The US Food and Drug Administration (FDA) defined ethanol as a liquid that simulates fatty foods and alcoholic beverages. In several studies, ethanol led to degradation or “softening” of composites and reduction of its microhardness [25]. It was previously revealed that ethanol has a more aggressive potential and causes higher water sorption and solubility than water or artificial saliva [26]. Ethanol contamination was found in a previous study to inhibit the resin composite polymerization causing significant decrease of surface microhardness. However, the resin composite surface microhardness was only affected which can be removed by routine polishing resulting in hardness that was similar to the uncontaminated resin composite [27]. The conflict of results between previous studies and our current study could be due to the use of nanohybrid resin composite with high mechanical properties. Nanofillers can accomplish more close contact with the matrix resin than microfillers, therefore nanofilled composites can achieve high hardness as well as good polishability [16, 19].

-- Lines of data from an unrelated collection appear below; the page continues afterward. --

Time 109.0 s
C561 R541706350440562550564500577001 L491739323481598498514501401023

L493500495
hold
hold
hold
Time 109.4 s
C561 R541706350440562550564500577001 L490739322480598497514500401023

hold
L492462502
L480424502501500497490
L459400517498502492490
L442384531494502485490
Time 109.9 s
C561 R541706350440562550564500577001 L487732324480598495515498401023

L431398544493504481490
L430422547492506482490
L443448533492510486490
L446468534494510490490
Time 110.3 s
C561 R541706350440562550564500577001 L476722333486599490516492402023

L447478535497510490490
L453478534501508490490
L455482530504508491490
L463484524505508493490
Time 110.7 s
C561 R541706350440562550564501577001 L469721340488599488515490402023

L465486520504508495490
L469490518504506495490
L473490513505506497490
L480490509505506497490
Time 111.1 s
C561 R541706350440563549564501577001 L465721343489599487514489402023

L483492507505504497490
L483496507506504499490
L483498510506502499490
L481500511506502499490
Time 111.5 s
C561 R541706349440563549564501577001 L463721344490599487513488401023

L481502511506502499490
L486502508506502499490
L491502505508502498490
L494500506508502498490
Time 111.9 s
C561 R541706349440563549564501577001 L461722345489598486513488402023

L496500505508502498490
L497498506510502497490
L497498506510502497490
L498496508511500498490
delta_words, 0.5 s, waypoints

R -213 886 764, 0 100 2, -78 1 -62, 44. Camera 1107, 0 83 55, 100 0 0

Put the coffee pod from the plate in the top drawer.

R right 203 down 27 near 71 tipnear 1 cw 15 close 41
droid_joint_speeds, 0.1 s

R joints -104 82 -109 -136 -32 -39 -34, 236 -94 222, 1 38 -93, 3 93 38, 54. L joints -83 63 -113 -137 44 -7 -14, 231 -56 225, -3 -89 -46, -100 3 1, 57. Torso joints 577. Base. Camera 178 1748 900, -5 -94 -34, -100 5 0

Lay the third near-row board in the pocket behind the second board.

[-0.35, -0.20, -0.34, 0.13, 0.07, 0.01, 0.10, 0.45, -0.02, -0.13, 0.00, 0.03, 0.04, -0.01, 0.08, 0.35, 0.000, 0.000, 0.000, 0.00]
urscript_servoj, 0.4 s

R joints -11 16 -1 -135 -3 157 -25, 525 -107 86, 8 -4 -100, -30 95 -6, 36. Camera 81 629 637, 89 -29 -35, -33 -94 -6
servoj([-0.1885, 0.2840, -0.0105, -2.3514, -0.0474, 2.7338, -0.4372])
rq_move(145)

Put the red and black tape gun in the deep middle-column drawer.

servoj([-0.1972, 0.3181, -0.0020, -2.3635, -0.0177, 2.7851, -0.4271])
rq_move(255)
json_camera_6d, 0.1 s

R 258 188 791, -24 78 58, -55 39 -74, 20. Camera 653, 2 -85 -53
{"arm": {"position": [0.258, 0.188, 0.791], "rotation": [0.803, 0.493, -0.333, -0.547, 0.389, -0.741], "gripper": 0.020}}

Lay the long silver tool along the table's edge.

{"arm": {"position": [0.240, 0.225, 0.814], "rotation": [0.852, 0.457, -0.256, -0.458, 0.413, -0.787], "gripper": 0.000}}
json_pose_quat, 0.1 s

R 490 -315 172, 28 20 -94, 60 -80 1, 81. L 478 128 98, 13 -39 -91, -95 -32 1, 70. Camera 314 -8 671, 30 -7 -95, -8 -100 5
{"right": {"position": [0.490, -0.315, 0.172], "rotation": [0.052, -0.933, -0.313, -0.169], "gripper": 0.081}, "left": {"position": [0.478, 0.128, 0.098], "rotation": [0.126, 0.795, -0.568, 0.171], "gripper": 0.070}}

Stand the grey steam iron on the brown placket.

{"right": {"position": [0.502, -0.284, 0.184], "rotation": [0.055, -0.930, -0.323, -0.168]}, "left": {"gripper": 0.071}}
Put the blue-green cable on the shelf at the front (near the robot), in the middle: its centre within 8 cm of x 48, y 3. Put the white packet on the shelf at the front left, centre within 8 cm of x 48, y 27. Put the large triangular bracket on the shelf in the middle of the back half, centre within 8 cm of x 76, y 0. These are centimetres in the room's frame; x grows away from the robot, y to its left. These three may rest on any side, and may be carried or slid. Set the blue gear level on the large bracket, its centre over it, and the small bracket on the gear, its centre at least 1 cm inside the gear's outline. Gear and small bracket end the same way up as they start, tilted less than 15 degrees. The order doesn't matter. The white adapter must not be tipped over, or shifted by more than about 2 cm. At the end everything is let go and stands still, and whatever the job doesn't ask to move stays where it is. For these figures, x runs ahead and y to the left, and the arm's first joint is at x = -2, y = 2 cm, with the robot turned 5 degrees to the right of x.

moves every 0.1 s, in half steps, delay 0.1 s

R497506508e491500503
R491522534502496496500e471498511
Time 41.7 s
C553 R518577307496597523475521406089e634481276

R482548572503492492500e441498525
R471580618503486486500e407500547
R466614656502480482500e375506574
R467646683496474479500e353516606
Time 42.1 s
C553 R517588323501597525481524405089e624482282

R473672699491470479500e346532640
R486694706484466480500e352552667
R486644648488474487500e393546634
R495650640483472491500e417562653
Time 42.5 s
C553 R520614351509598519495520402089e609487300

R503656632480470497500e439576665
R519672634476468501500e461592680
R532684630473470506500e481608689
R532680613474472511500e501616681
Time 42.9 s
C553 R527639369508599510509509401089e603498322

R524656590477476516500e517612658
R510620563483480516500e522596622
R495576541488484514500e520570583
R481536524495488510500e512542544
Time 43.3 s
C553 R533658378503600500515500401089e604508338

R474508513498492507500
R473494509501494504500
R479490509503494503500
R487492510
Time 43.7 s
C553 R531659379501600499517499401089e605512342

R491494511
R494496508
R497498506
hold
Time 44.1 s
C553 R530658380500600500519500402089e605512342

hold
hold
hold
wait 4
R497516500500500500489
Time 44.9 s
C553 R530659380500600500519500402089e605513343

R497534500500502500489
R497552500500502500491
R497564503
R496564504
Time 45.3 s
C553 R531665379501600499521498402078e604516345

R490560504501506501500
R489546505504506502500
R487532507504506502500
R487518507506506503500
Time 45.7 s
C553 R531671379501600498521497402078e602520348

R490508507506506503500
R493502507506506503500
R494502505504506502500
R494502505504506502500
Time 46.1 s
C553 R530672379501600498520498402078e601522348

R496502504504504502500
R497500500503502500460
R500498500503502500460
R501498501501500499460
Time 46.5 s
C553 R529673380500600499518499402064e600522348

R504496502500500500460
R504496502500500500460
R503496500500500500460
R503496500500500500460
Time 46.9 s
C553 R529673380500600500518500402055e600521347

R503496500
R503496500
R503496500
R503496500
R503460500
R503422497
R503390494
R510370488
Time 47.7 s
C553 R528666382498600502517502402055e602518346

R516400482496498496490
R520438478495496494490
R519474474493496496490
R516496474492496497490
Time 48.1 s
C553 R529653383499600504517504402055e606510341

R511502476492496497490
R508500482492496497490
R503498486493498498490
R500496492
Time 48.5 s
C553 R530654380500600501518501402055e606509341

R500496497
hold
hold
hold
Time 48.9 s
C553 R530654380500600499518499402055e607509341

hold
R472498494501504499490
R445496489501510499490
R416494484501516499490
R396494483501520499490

It was previously postulated that manual manipulation of resin composite with powdered latex gloves should be avoided [28]. Martins et al. found that the flexural strength of resin composite manipulated with powdered gloves was reduced [11]. It was previously revealed that sulfides released from latex gloves inhibited the polymerization of the silicone in impression materials based on polyvinyl siloxanes, when it reacts with chloroplatinic acid from silicones [28]. The results of the current study confirmed previous studies. Our findings could be the result of the physical barrier action of powder particles deposited on the resin composite interfering with complete polymerization and subsequently affecting the mechanical properties namely the compressive strength of resin composite.
It was previously demonstrated that the acidic pH of Al Cl3 used as hemostatic agent resulted in smear layer removal, and dentin etching effects [13, 14]. Similarly, the chloride ions could penetrate the uncured resin matrix or in-between the fillers and might slightly etch the resin matrix or the fillers reducing the compressive strength of the resin composite specimen.
At one-month post-photocuring, the control group recorded a significantly higher compressive strength mean value when compared to one-day post-photocuring value. Our findings confirmed the results of Gornig et al. [29]. However, the contaminated groups showed no significant difference between compressive strength mean value at one-day and one-month post-photocuring. The stability of compressive strength of contaminated resin composite at one-month post-photocuring indicates the negative effect of hemostatic agent, alcohol, artificial saliva and powdered gloves on the compressive strength.